|Blastula with the inner|
cell mass (yellow) where
ESC are located.
Generally speaking, there are two types of stem cells: embryonic stem cells (ESC) and adult stem cells (ASC). ESC are cells extracted from the blastula, the very early embryo, while ASC are stem cells found in the body after birth. The term "adult stem cells" does not refer to a characteristic associated with adulthood, but rather a contrast with the developing embryo. Stem cells in the bone marrow of a newborn baby, for example, or even stem cells found in the umbilical cord are referred to as adult stem cells.
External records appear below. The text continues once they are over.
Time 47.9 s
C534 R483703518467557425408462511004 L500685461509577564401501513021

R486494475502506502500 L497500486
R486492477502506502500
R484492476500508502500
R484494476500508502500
Although much has been published in the media about ESC and their huge potential for the treatment of various health problems, little has been published about the impressive potential of ASC. When used according to protocols that are tailored for the properties and characteristics of ASC, these latter show similar potential. But most interesting is the natural role of stem cells in the body
The Stem Cell Theory of Renewal
What has emerged over the past few years, through a vast body of scientific literature, is the novel view that the process of repair and renewal taking place in the body involves bone marrow stem cells. In brief, when a tissue is subjected to significant stress, stem cells originating from the bone marrow migrate to the tissue, proliferate and differentiate into cells of that tissue, thereby supporting the repair process.1 This natural process of repair has been described in many tissues and organs of the body. It is the natural process of tissue renewal taking place in the body every day of our lives, from the day we are born!
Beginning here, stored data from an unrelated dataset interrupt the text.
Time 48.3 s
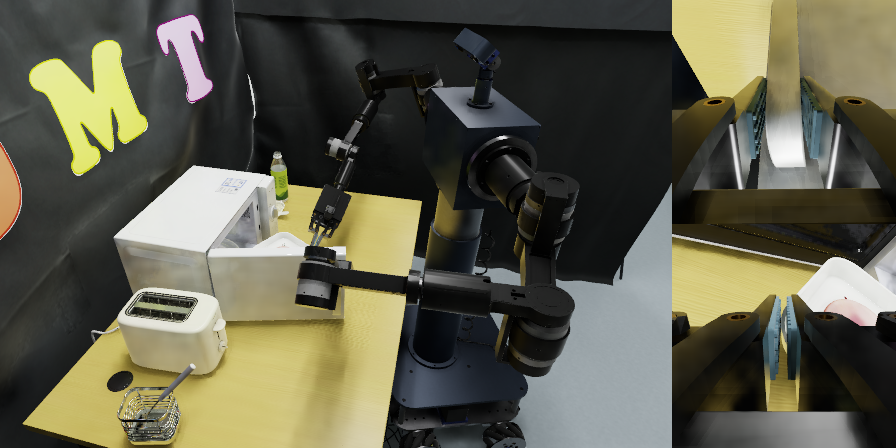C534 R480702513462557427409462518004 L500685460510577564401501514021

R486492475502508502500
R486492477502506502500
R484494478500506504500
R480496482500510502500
Let’s briefly describe the process that takes place any time a tissue is exposed to stress and needs assistance. A few hours after an instance of tissue stress or damage, the affected tissue releases a compound called Granulocyte Colony-Stimulating Factor (G-CSF). G-CSF is well known to trigger stem cell release from the bone marrow.2 G-CSF is routinely used prior to cancer treatments involving chemotherapy or radiation. Since such treatments are known to kill all stem cells in the body (requiring stem cell transplantation after the treatment), G-CSF is commonly injected into the cancer patient to trigger stem cell release from the bone marrow in order to harvest and cryo-preserve stem cells. After the treatment, the stem cells are thawed and re-injected in the patient to reconstitute the bone marrow.
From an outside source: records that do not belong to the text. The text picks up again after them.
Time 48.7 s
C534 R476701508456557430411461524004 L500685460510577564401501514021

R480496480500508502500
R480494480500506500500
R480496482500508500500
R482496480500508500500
After tissue damage, as its concentration slowly and naturally increases in the blood, G-CSF triggers the release of stem cells from the bone marrow, increasing the number of stem cells circulating in the blood.
As we will see below, much scientific evidence indicates that this aspect is probably the most crucial part of the whole process. Increasing the number of circulating stem cells means that more stem cells are available to migrate in the damaged tissue.
Within a few hours after an instance of tissue damage, G-CSF appears in the bloodstream. G-CSF triggers the release of stem cells whose numbers increase in the blood over the next few days. Within 24 hours after the incident, the affected tissue begins secreting SDF-1, which peaks at 72 hours. SDF-1 is the only compound known to attract stem cells. Soon afterward, the affected tissue releases a unique compound called Stromal-Derived Factor-1 (SDF-1).3 SDF-1 is the only compound known to attract stem cells. When SDF-1 binds to CXCR4, the receptor present on the surface of stem cells, this binding process triggers the expression of adhesion molecules on the surface of the cell. Therefore, as SDF-1 diffuses from the affected area to the blood circulation, and as stem cells circulating in the blood travel through the affected tissue, the binding of SDF-1 to CXCR4 triggers the adhesion of stem cells to the capillary wall and – subsequently -- their migration into the tissue.4 When they arrive in the target tissue, stem cells proliferate and then differentiate into cells of that tissue, thereby assisting in the repair of the tissue.
This whole process has now been demonstrated in numerous studies, where stem cells have been shown to participate to the repair of muscles, bone, pancreas, brain, skin, liver, intestine, lung … virtually every organ and tissue of the body!
In this whole process, the number of stem cells circulating in the bloodstream appears to be the most important factor. When the level of circulating stem cells was measured in the bloodstream of individuals who suffered an injury, the individuals who had the largest number of stem cells on the day of their injury showed the fastest and greatest recovery.7 Likewise, when the number of stem cells was quantified in the bloodstream of nearly 500 individuals, and their health condition was monitored for one year, the individuals with a larger number of stem cells in their blood showed a greater level of health.8 In other words, more stem cells circulating in the bloodstream means more stem cells available to migrate into tissues that might need assistance.